Philip Levine never forgot the past. He was born in 1928 and grew up in Detroit when that city was a car-manufacturing capital and the global symbol of the ambition and ingenuity of American industry. With factories operating around the clock and its railyards busy with freight trains hauling in raw materials that were unloaded into trucks at all hours, the city’s frenzied activity required a huge labor force. They’d hire anybody, people used to say. And they did. Midwesterners, poor whites from Appalachia, African-Americans from the rural South, and immigrants from Eastern and Southern Europe worked side by side on assembly lines, in stamping and tool-and-die plants, foundries, and smaller plants that made everything cars needed from spark plugs to hood ornaments. Ford Motor’s enormous Rouge complex in Dearborn, a self-contained industrial city, employed almost 100,000 people at its peak. It could convert hundreds of parts into a finished product in twenty-eight hours.

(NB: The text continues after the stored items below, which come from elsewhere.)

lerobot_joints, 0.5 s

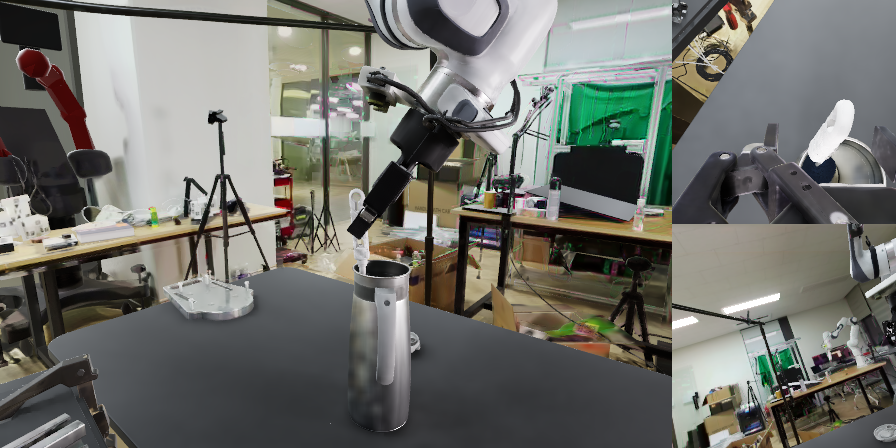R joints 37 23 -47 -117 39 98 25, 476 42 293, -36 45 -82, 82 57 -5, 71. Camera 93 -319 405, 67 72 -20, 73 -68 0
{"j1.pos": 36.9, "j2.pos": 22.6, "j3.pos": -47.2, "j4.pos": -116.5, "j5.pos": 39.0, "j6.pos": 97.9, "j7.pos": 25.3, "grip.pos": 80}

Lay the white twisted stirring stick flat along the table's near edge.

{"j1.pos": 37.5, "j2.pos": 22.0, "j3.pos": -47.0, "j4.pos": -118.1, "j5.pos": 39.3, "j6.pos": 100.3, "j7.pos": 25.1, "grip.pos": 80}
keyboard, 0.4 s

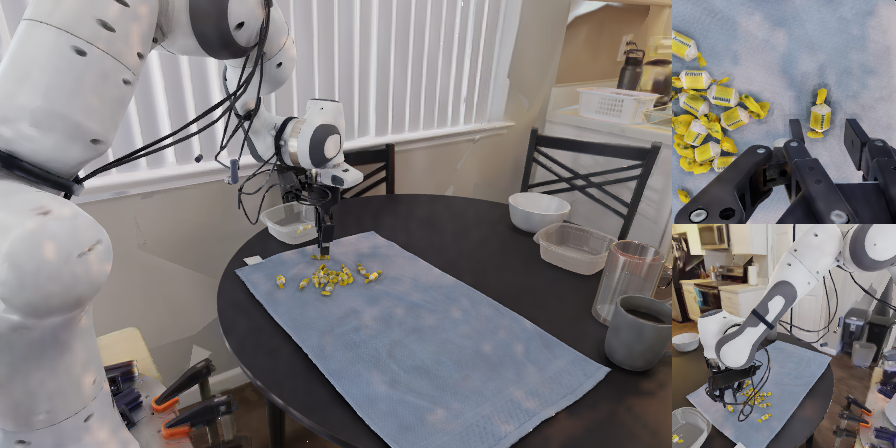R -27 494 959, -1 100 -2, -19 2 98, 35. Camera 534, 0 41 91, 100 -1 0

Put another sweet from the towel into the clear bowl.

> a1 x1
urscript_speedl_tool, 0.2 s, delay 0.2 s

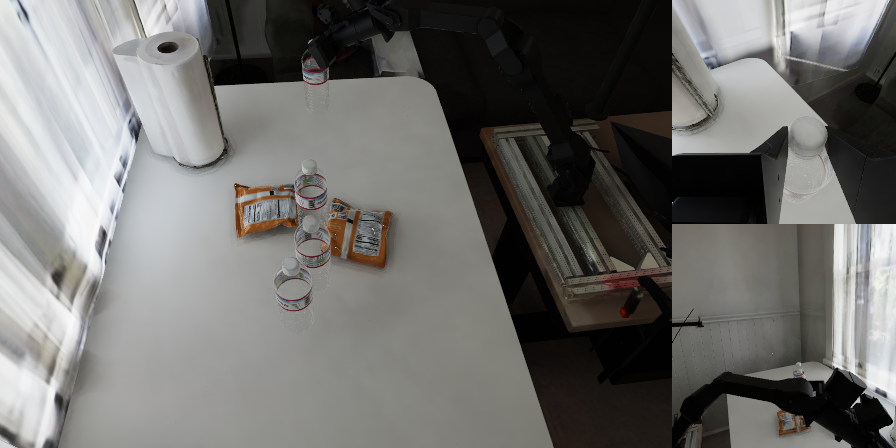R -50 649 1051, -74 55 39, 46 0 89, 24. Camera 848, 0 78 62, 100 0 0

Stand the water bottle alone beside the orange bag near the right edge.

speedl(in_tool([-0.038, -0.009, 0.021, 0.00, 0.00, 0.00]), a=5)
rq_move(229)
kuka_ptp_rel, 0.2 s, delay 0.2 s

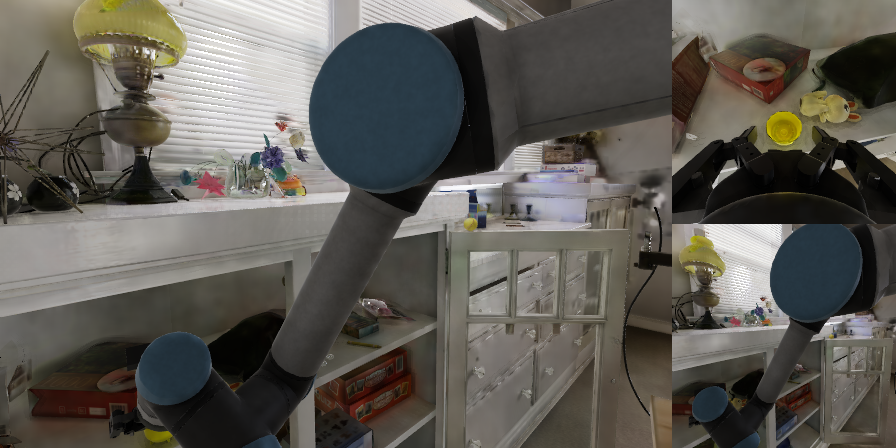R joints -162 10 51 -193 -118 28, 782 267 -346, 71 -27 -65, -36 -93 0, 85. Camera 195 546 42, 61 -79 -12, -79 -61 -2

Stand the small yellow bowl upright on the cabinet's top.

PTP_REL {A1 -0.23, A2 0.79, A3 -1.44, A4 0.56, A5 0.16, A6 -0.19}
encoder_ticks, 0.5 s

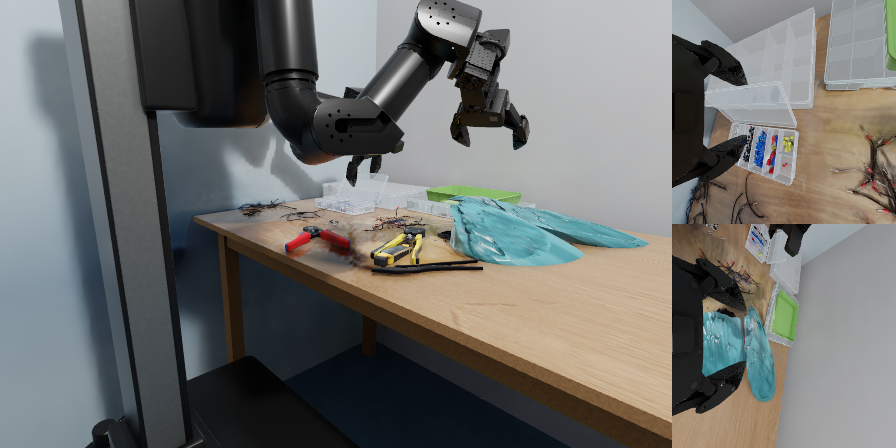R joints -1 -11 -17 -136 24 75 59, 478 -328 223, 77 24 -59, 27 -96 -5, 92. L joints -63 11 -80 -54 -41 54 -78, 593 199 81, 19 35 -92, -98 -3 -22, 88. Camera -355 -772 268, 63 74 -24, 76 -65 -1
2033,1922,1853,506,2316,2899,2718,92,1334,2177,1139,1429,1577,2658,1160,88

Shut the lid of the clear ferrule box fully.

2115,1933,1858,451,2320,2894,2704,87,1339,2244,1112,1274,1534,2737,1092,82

Detroit may have resembled other grimy cities in the industrial heartland, but what emerged out of its dirt and smoke was a shiny car with a sleek hood and a noiseless engine sought after by millions of people. In some parts of this now shrunken city, the abandoned factories and boarded-sup houses that have no visitors in recent years evoke a lost world. In an essay in My Lost Poets about a trip to his former hometown, Levine describes his astonishment on discovering that the neighborhoods where he once lived and worked had been reduced to miles of mostly vacant lots. “Nothing lasts” is how an old black man he got to talking to while passing by his garden summed up their generation’s experience of this country.

In that once-bustling city, Levine’s father owned a used auto parts business with his maternal grandfather. Though an immigrant from tsarist Russia and a deserter from the British army during World War I, he prospered in America. Just as he and his family were starting to think of themselves as middle-class, he died suddenly. Philip, who was the second of three sons and the first of identical twins, was five years old at the time. His mother, who like his father came from an immigrant Jewish family, had no choice but to go to work, starting as a stenographer and eventually becoming an office manager. Although she always provided for the family, they were forced to move from the house where they lived to a series of ever-smaller apartments. Worry about money and the lack of it, he said, became the main topic of their conversations at mealtime.

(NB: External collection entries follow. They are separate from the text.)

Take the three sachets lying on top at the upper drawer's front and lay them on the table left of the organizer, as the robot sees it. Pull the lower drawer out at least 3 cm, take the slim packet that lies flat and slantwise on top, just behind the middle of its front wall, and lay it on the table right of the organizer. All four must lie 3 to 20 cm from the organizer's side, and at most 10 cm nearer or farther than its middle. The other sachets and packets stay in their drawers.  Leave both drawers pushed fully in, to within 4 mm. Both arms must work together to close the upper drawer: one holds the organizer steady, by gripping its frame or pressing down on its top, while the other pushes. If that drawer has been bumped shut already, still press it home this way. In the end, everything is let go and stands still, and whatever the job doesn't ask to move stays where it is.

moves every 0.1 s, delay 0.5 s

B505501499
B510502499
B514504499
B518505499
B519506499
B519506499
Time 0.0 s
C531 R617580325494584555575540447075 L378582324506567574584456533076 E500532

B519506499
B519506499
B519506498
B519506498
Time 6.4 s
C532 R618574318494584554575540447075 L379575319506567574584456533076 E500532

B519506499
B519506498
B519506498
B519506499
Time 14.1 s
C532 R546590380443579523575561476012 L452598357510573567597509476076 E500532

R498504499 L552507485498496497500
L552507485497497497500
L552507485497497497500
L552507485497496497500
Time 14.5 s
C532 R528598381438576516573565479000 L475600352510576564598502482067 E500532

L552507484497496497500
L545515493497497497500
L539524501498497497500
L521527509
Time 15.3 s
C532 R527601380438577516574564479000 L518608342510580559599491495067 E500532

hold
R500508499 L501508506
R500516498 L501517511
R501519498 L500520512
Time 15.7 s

From the age of fourteen until he graduated from high school in 1946, Levine worked summers and after school, first at part-time jobs in the neighborhood and then in factories. Even after he got his bachelor’s degree from Wayne State University in 1950, he continued working the same type of jobs. As his witty mother used to joke, “Philip set out to prove there is social mobility in America, so he got born smack-dab in the middle of the middle class, grew up in the lower middle class, and then as an adult joined the working class.”